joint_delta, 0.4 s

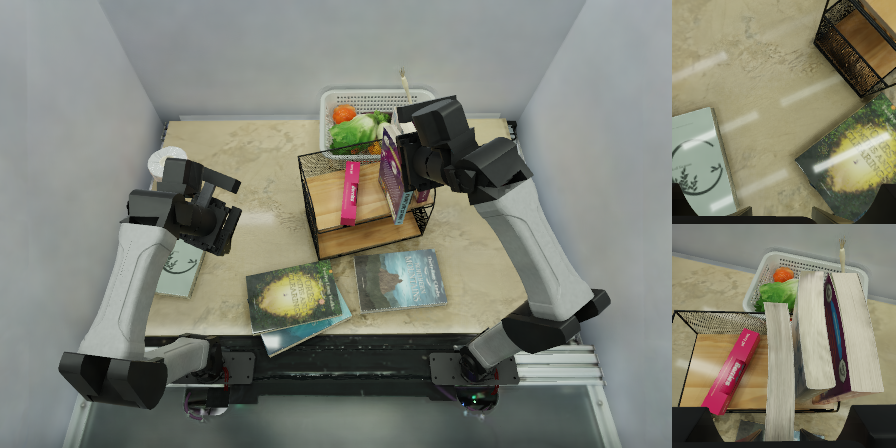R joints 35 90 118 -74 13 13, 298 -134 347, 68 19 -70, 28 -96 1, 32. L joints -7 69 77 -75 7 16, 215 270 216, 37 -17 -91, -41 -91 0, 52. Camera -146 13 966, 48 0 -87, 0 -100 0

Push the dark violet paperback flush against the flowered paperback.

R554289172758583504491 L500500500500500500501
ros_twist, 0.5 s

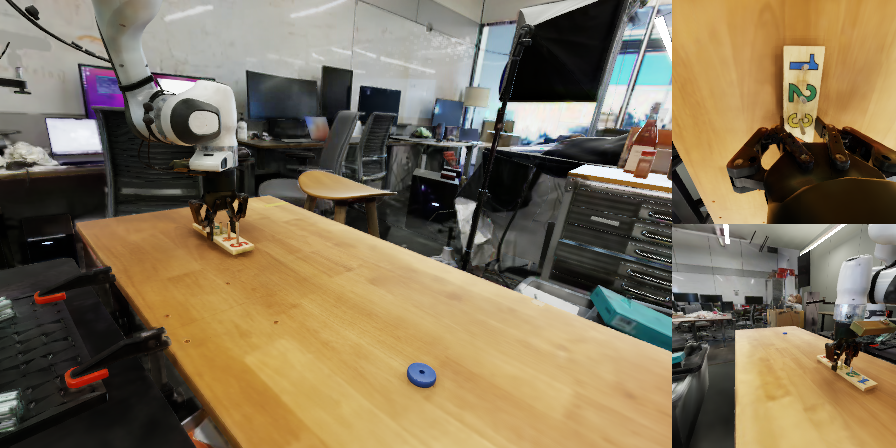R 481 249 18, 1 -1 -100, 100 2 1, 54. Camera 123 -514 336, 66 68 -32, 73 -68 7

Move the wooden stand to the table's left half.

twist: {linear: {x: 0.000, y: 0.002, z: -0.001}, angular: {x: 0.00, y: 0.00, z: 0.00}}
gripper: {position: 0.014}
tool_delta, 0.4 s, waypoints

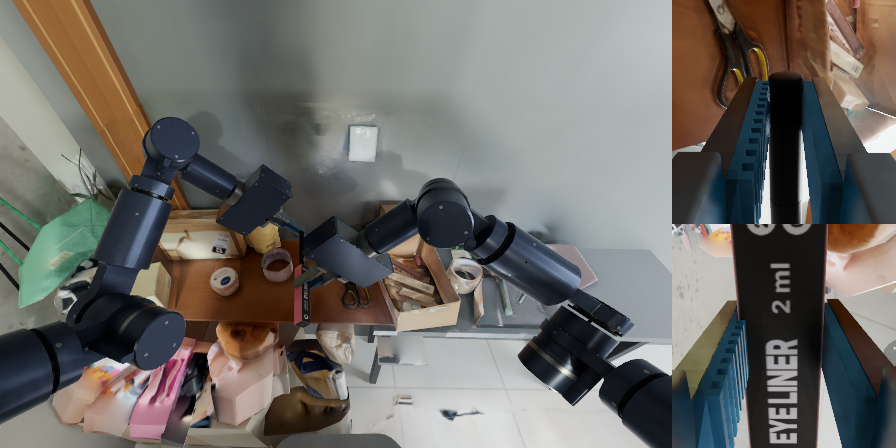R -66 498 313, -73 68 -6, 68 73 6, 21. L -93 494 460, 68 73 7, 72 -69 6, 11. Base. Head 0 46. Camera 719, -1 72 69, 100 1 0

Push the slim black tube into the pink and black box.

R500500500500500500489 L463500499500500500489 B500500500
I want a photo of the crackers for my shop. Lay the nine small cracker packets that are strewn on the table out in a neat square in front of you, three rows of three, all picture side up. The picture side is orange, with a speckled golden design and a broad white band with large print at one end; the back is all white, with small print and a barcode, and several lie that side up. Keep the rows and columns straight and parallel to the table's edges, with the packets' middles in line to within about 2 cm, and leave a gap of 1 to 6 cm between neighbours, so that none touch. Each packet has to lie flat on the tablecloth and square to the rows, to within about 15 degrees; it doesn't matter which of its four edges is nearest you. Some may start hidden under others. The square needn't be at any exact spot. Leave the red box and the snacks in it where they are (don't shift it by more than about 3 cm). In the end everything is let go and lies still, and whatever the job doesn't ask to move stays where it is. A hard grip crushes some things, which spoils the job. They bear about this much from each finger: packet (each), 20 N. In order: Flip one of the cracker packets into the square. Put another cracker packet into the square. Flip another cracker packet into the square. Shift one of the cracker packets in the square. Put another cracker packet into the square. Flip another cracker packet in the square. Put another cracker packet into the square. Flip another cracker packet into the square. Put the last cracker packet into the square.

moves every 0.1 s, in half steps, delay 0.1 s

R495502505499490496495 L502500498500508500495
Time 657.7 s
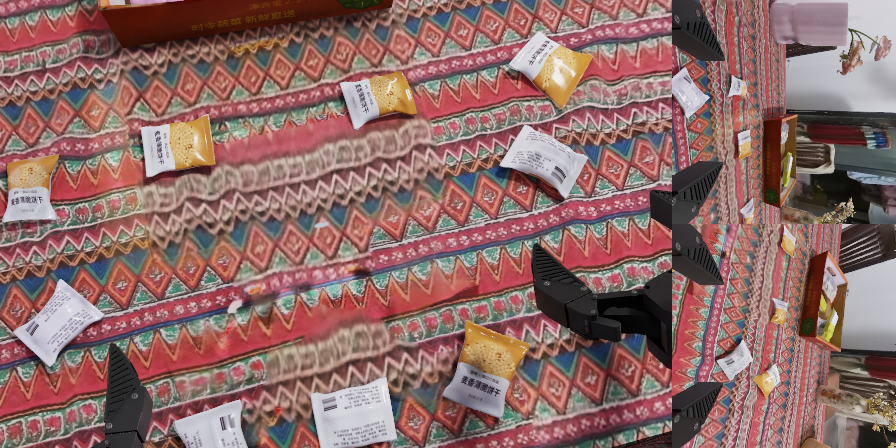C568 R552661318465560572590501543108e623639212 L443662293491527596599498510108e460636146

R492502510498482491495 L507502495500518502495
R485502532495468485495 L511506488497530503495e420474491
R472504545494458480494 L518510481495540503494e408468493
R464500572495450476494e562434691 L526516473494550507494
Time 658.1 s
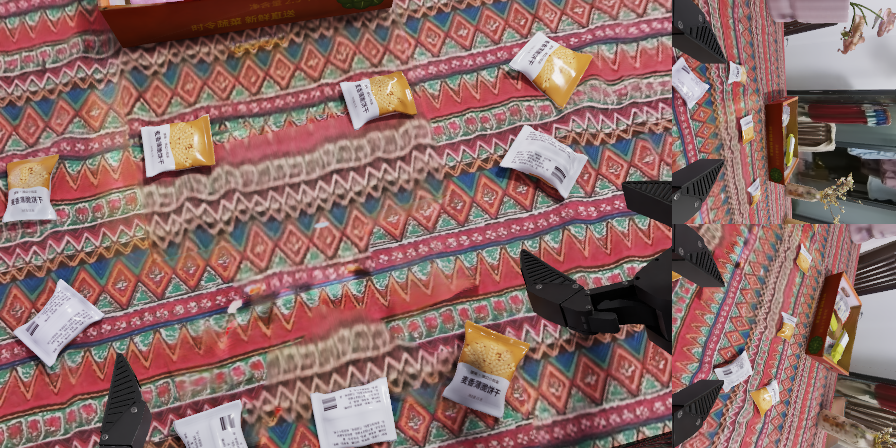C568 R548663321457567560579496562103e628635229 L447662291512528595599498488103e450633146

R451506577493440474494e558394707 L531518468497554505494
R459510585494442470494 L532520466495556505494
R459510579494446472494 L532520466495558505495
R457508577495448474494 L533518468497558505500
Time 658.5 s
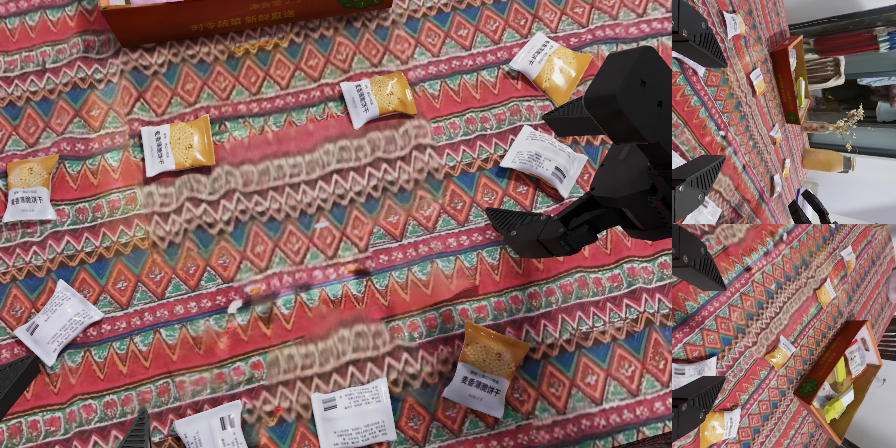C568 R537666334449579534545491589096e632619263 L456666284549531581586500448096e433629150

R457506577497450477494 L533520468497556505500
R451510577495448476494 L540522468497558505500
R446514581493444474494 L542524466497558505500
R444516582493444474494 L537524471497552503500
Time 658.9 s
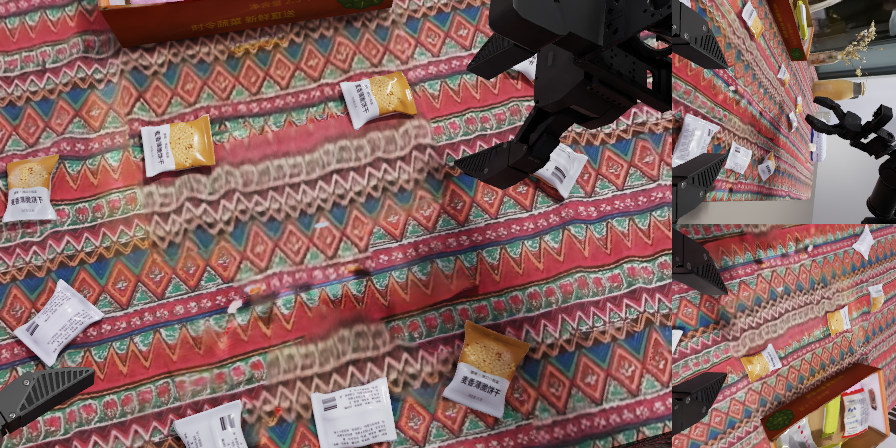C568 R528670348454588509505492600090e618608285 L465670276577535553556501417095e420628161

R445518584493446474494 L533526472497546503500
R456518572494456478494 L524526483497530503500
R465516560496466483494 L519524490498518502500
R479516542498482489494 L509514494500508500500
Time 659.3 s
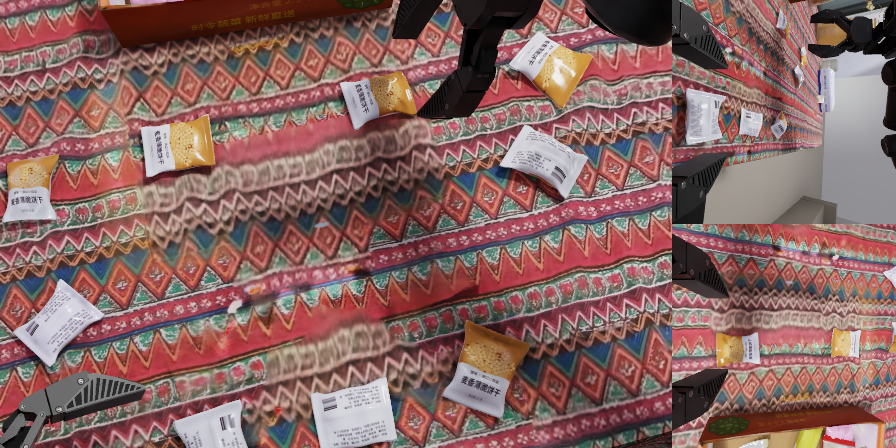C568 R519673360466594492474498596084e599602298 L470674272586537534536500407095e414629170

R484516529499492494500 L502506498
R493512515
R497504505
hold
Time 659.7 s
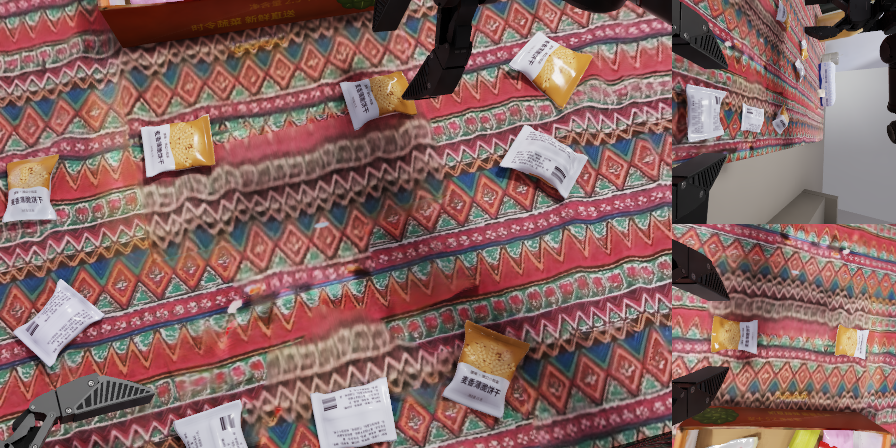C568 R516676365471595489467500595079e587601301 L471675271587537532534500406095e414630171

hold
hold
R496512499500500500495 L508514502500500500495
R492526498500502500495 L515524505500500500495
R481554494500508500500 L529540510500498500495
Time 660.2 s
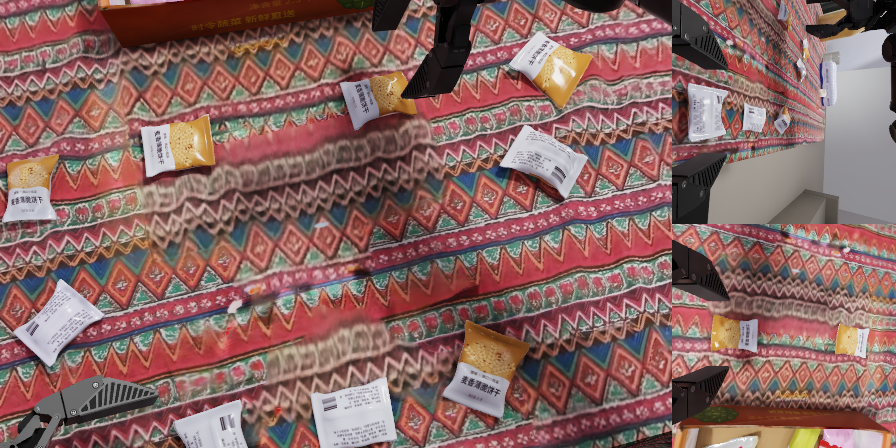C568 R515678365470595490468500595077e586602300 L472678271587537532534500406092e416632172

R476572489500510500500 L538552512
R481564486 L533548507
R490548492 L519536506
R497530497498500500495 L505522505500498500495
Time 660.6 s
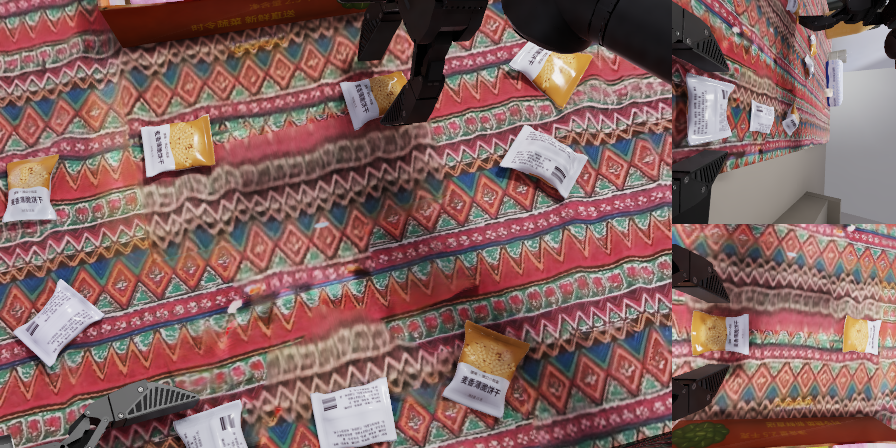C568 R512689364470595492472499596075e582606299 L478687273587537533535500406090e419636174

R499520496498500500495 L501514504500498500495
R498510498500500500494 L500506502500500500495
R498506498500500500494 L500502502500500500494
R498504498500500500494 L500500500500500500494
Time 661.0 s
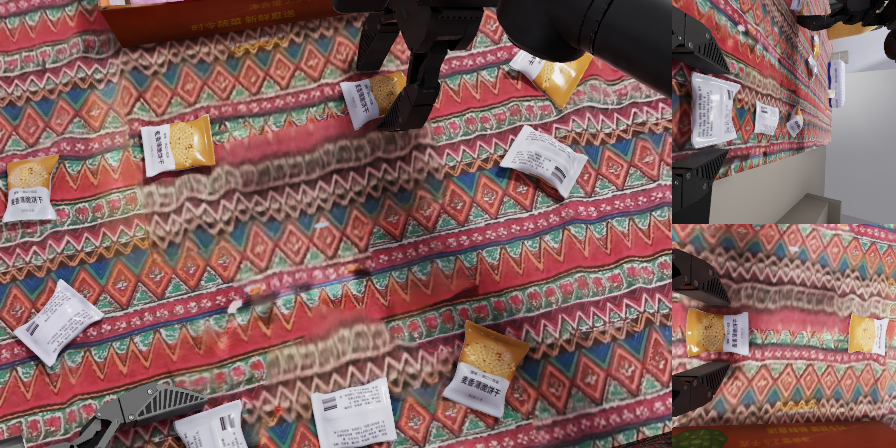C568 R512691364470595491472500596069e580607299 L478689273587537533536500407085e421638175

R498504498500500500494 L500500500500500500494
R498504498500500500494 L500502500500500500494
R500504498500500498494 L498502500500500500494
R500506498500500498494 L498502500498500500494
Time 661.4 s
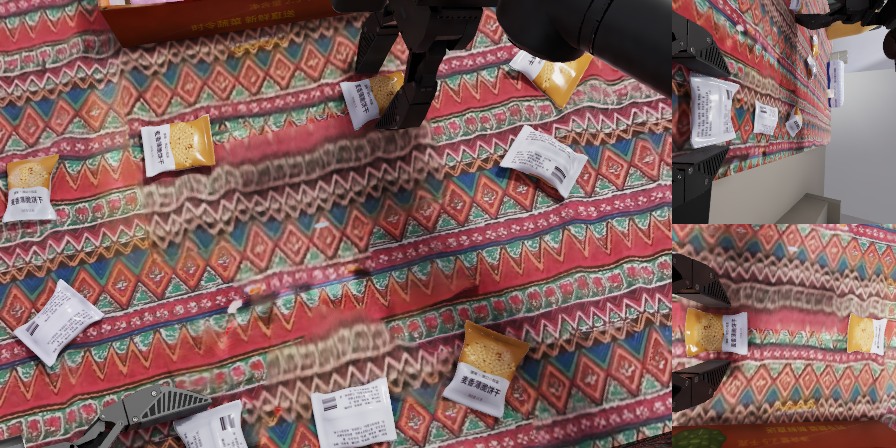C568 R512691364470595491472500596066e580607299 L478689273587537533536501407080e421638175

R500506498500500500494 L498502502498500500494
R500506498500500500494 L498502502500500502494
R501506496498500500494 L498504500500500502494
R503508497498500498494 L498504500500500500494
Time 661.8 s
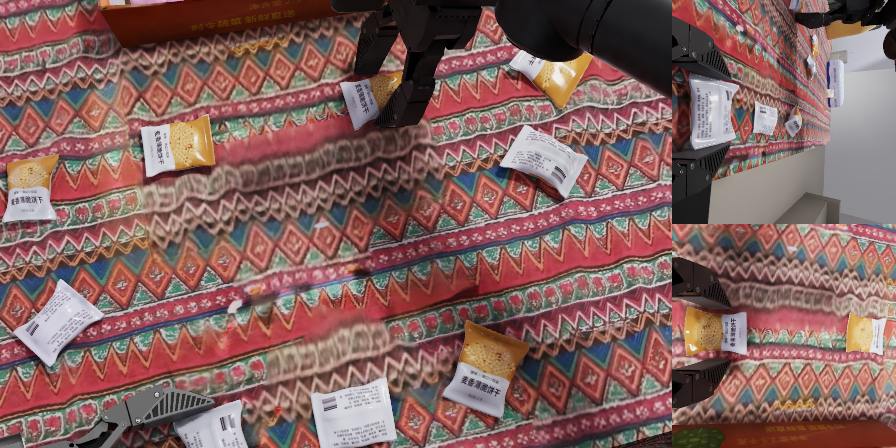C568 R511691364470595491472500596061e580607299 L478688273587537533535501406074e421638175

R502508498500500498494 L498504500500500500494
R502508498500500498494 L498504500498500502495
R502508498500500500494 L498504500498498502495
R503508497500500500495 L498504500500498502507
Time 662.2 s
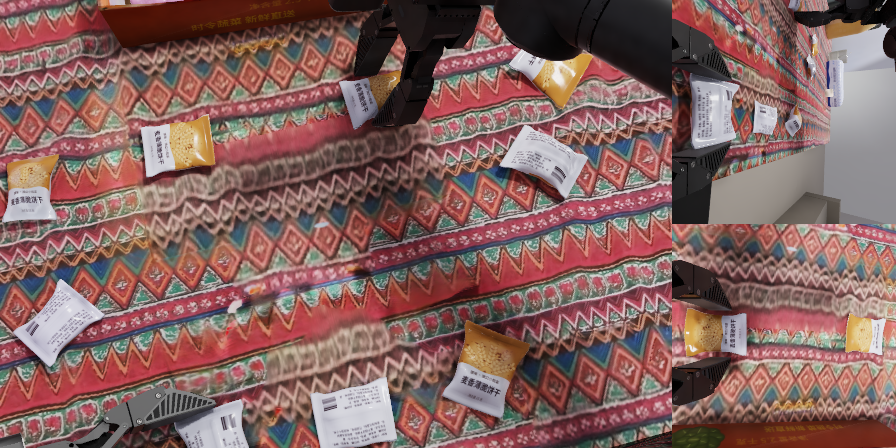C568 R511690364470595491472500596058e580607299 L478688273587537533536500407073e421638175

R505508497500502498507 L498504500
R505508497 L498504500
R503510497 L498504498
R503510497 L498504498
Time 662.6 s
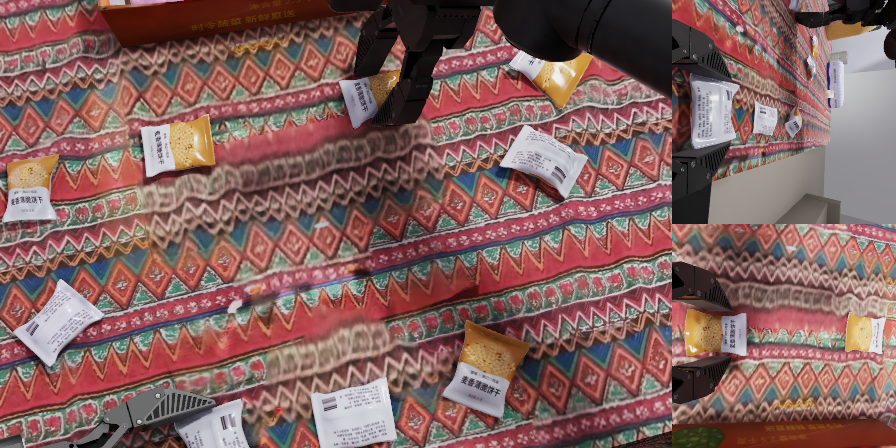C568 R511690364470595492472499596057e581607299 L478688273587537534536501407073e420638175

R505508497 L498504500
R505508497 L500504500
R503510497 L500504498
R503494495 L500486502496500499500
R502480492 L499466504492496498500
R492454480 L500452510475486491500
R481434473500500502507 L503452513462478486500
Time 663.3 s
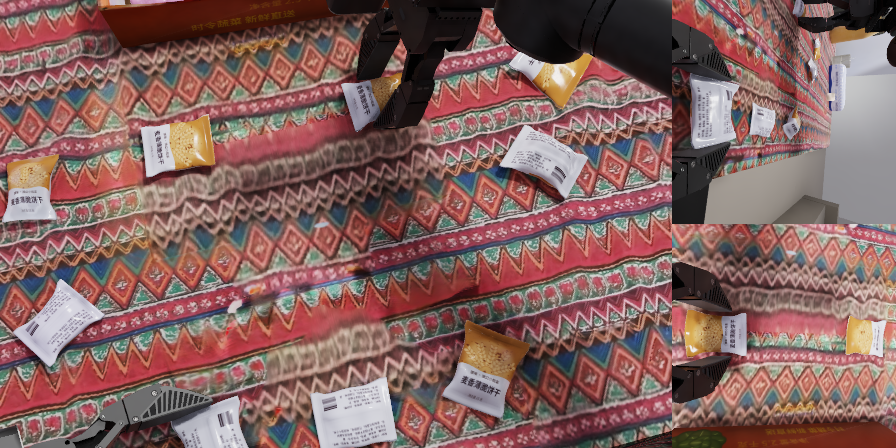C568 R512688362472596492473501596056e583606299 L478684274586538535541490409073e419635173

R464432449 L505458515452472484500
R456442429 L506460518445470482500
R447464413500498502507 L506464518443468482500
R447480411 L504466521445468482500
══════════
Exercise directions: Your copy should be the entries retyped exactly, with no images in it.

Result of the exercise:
joint_delta, 0.4 s

R joints 35 90 118 -74 13 13, 298 -134 347, 68 19 -70, 28 -96 1, 32. L joints -7 69 77 -75 7 16, 215 270 216, 37 -17 -91, -41 -91 0, 52. Camera -146 13 966, 48 0 -87, 0 -100 0

Push the dark violet paperback flush against the flowered paperback.

R554289172758583504491 L500500500500500500501
ros_twist, 0.5 s

R 481 249 18, 1 -1 -100, 100 2 1, 54. Camera 123 -514 336, 66 68 -32, 73 -68 7

Move the wooden stand to the table's left half.

twist: {linear: {x: 0.000, y: 0.002, z: -0.001}, angular: {x: 0.00, y: 0.00, z: 0.00}}
gripper: {position: 0.014}
tool_delta, 0.4 s, waypoints

R -66 498 313, -73 68 -6, 68 73 6, 21. L -93 494 460, 68 73 7, 72 -69 6, 11. Base. Head 0 46. Camera 719, -1 72 69, 100 1 0

Push the slim black tube into the pink and black box.

R500500500500500500489 L463500499500500500489 B500500500
I want a photo of the crackers for my shop. Lay the nine small cracker packets that are strewn on the table out in a neat square in front of you, three rows of three, all picture side up. The picture side is orange, with a speckled golden design and a broad white band with large print at one end; the back is all white, with small print and a barcode, and several lie that side up. Keep the rows and columns straight and parallel to the table's edges, with the packets' middles in line to within about 2 cm, and leave a gap of 1 to 6 cm between neighbours, so that none touch. Each packet has to lie flat on the tablecloth and square to the rows, to within about 15 degrees; it doesn't matter which of its four edges is nearest you. Some may start hidden under others. The square needn't be at any exact spot. Leave the red box and the snacks in it where they are (don't shift it by more than about 3 cm). In the end everything is let go and lies still, and whatever the job doesn't ask to move stays where it is. A hard grip crushes some things, which spoils the job. They bear about this much from each finger: packet (each), 20 N. In order: Flip one of the cracker packets into the square. Put another cracker packet into the square. Flip another cracker packet into the square. Shift one of the cracker packets in the square. Put another cracker packet into the square. Flip another cracker packet in the square. Put another cracker packet into the square. Flip another cracker packet into the square. Put the last cracker packet into the square.

moves every 0.1 s, in half steps, delay 0.1 s

R495502505499490496495 L502500498500508500495
Time 657.7 s
C568 R552661318465560572590501543108e623639212 L443662293491527596599498510108e460636146

R492502510498482491495 L507502495500518502495
R485502532495468485495 L511506488497530503495e420474491
R472504545494458480494 L518510481495540503494e408468493
R464500572495450476494e562434691 L526516473494550507494
Time 658.1 s
C568 R548663321457567560579496562103e628635229 L447662291512528595599498488103e450633146

R451506577493440474494e558394707 L531518468497554505494
R459510585494442470494 L532520466495556505494
R459510579494446472494 L532520466495558505495
R457508577495448474494 L533518468497558505500
Time 658.5 s
C568 R537666334449579534545491589096e632619263 L456666284549531581586500448096e433629150

R457506577497450477494 L533520468497556505500
R451510577495448476494 L540522468497558505500
R446514581493444474494 L542524466497558505500
R444516582493444474494 L537524471497552503500
Time 658.9 s
C568 R528670348454588509505492600090e618608285 L465670276577535553556501417095e420628161

R445518584493446474494 L533526472497546503500
R456518572494456478494 L524526483497530503500
R465516560496466483494 L519524490498518502500
R479516542498482489494 L509514494500508500500
Time 659.3 s
C568 R519673360466594492474498596084e599602298 L470674272586537534536500407095e414629170

R484516529499492494500 L502506498
R493512515
R497504505
hold
Time 659.7 s
C568 R516676365471595489467500595079e587601301 L471675271587537532534500406095e414630171

hold
hold
R496512499500500500495 L508514502500500500495
R492526498500502500495 L515524505500500500495
R481554494500508500500 L529540510500498500495
Time 660.2 s
C568 R515678365470595490468500595077e586602300 L472678271587537532534500406092e416632172

R476572489500510500500 L538552512
R481564486 L533548507
R490548492 L519536506
R497530497498500500495 L505522505500498500495
Time 660.6 s
C568 R512689364470595492472499596075e582606299 L478687273587537533535500406090e419636174

R499520496498500500495 L501514504500498500495
R498510498500500500494 L500506502500500500495
R498506498500500500494 L500502502500500500494
R498504498500500500494 L500500500500500500494
Time 661.0 s
C568 R512691364470595491472500596069e580607299 L478689273587537533536500407085e421638175

R498504498500500500494 L500500500500500500494
R498504498500500500494 L500502500500500500494
R500504498500500498494 L498502500500500500494
R500506498500500498494 L498502500498500500494
Time 661.4 s
C568 R512691364470595491472500596066e580607299 L478689273587537533536501407080e421638175

R500506498500500500494 L498502502498500500494
R500506498500500500494 L498502502500500502494
R501506496498500500494 L498504500500500502494
R503508497498500498494 L498504500500500500494
Time 661.8 s
C568 R511691364470595491472500596061e580607299 L478688273587537533535501406074e421638175

R502508498500500498494 L498504500500500500494
R502508498500500498494 L498504500498500502495
R502508498500500500494 L498504500498498502495
R503508497500500500495 L498504500500498502507
Time 662.2 s
C568 R511690364470595491472500596058e580607299 L478688273587537533536500407073e421638175

R505508497500502498507 L498504500
R505508497 L498504500
R503510497 L498504498
R503510497 L498504498
Time 662.6 s
C568 R511690364470595492472499596057e581607299 L478688273587537534536501407073e420638175

R505508497 L498504500
R505508497 L500504500
R503510497 L500504498
R503494495 L500486502496500499500
R502480492 L499466504492496498500
R492454480 L500452510475486491500
R481434473500500502507 L503452513462478486500
Time 663.3 s
C568 R512688362472596492473501596056e583606299 L478684274586538535541490409073e419635173

R464432449 L505458515452472484500
R456442429 L506460518445470482500
R447464413500498502507 L506464518443468482500
R447480411 L504466521445468482500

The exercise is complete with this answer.